# Agent

## Key Ideas

- **CLI-First Understanding**: agents should be able to understand and operate Refine through the CLI interface.
- **Installed Agents Over Platform APIs**: Refine should use local agent CLIs and host tools where possible instead of forcing a remote integration model.
- **Guided Autonomy**: agents should have enough context to act independently while leaving evidence and recovery paths.
- **Tools, Not Owners**: agents execute workflow steps and use tools; they should not redefine workflow semantics on their own.
- **Future Dominance**: over time, agent-native interaction may become the most important surface.

## Purpose

The agent surface exists because Refine is designed for AI-assisted and eventually AI-led software work. Agents need a reliable interface for understanding the application, inspecting work, running shared capabilities, producing changes, and handing work back for quality, review, merge, or further automation.
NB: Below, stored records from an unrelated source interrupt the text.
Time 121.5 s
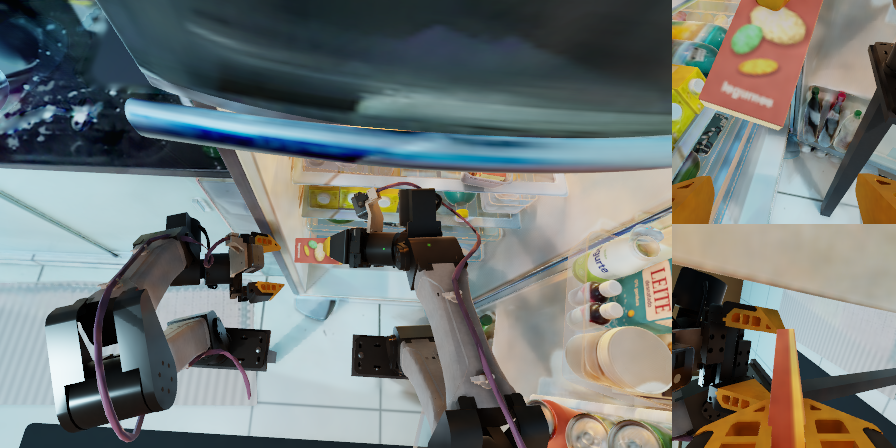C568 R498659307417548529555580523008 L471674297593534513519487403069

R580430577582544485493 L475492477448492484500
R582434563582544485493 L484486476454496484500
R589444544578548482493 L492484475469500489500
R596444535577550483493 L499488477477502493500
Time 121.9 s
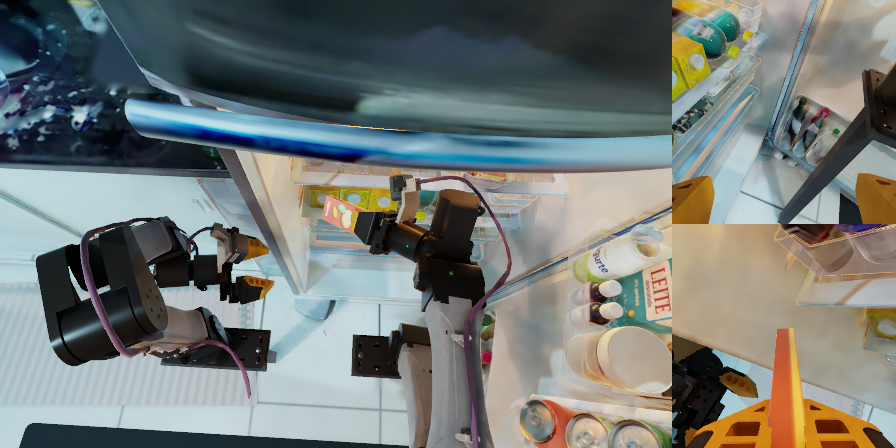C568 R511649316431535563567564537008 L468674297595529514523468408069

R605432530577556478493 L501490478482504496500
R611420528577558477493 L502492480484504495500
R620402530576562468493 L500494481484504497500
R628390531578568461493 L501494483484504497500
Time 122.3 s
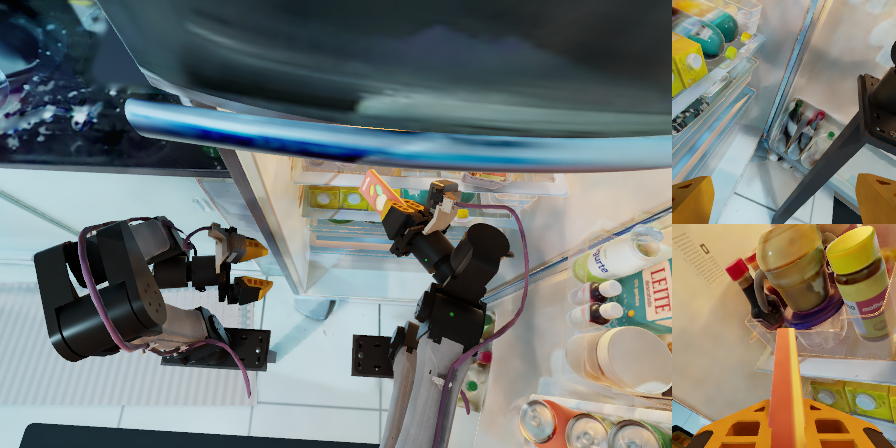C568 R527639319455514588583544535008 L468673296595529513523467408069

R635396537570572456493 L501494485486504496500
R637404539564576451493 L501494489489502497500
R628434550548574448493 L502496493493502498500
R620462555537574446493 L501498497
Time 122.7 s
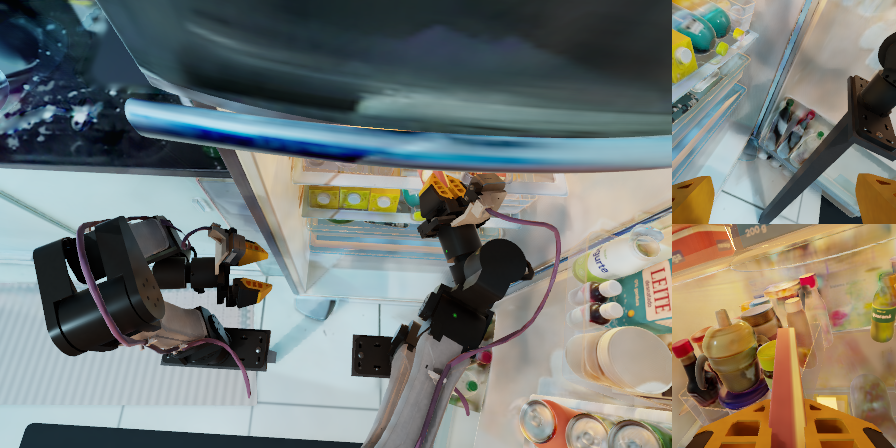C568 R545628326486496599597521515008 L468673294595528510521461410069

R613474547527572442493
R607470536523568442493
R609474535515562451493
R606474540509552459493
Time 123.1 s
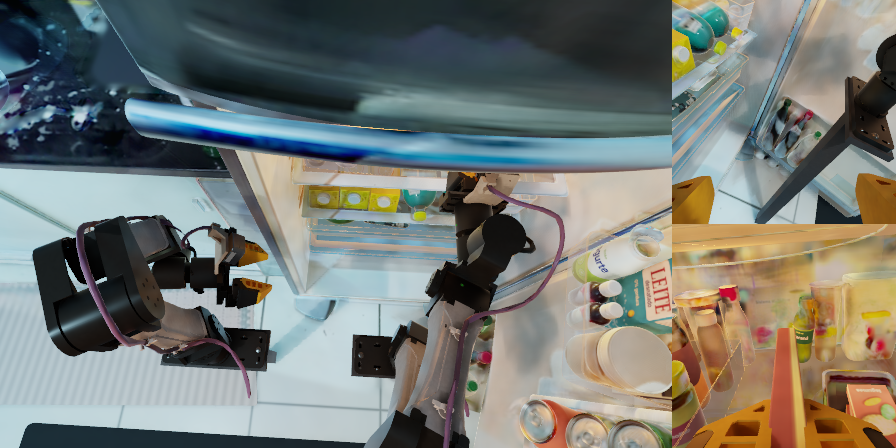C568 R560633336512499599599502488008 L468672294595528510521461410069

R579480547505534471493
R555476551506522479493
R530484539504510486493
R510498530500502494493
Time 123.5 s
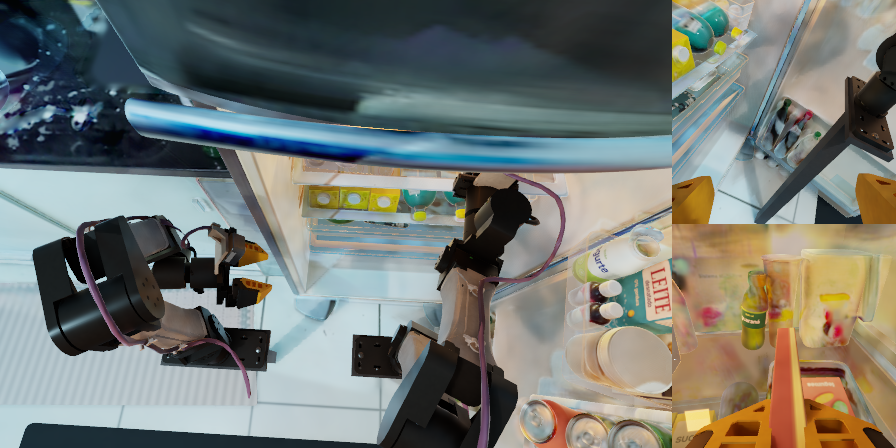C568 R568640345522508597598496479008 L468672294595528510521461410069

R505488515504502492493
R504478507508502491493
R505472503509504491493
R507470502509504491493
The CLI should be the primary agent-facing interface because it is explicit, scriptable, low-state, and close to the host environment. Agents may still read files, guidance, logs, and intent when useful, but they should not need to reverse-engineer Refine's internals to operate the product.
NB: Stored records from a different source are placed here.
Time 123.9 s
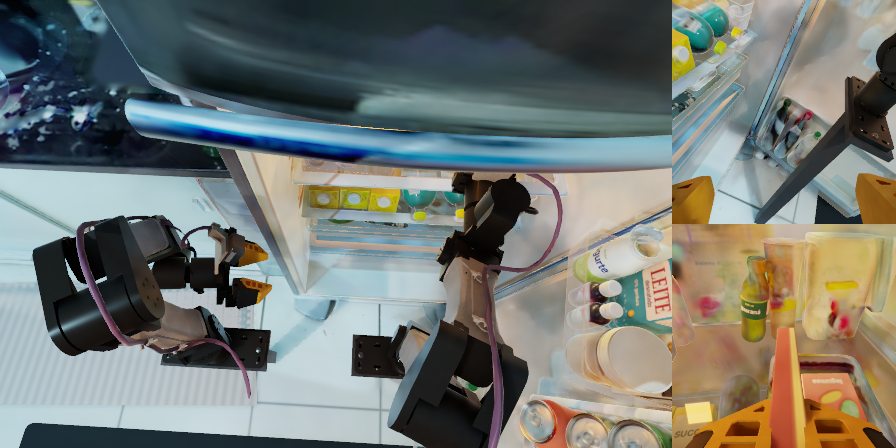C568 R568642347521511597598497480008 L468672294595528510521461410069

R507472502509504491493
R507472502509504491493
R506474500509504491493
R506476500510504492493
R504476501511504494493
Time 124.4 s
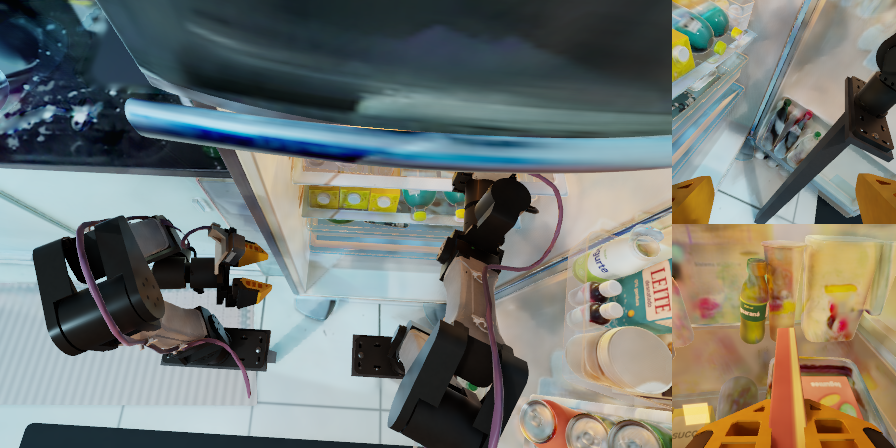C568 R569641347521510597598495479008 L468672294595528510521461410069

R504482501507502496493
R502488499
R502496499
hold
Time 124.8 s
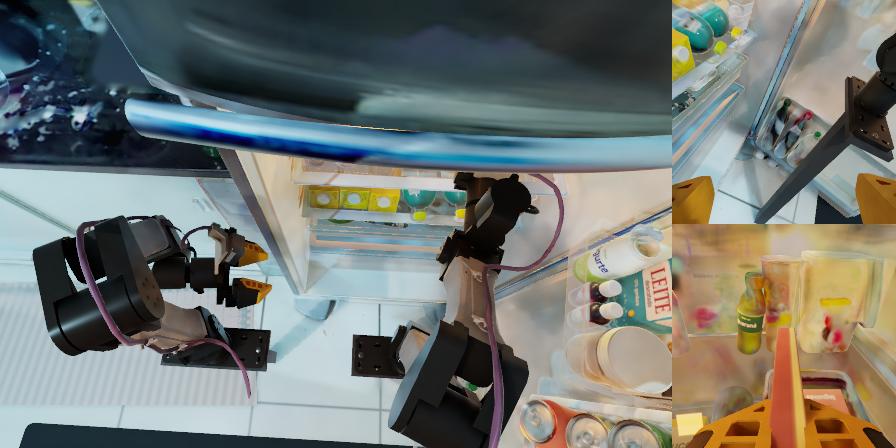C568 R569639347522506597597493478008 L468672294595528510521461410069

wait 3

Refine should not assume agents are only chatbots. They are workers, reviewers, planners, importers, diagnosers, and future orchestrators.

## Expected Role

Agents should use the same product concepts as people through the CLI and shared capability surfaces: Gap, Feature, workflow state, guidance, governance, logs, changes, and processes. Their outputs should become durable work evidence, not disappear into provider transcripts.

Current implementation details that matter to intent:

- provider configuration is treated as settings and diagnostics, not hardcoded behavior.
- workflow invokes agents as part of shared state advancement.
- chat sessions can attach to Gaps or run standalone.
- standalone sessions can work in Git worktrees and submit ready-merge Gaps.
- guidance, governance, quality, and target-app settings provide context for agent work.

Agents should be powerful enough to get real work done and observable enough that people and other agents can understand what happened.

## Future Direction

The future agent surface should support fleets of agents composing software at scale. That includes planning, decomposition, implementation, quality, review, merge, migration, monitoring, and repair.

As AI systems become stronger, they may compress Refine into workflow, persistence, and orchestration. That is acceptable if they preserve the intent: durable state, inspectable work, local ownership, shared capability, and enough guidance for future agents to understand why the system exists.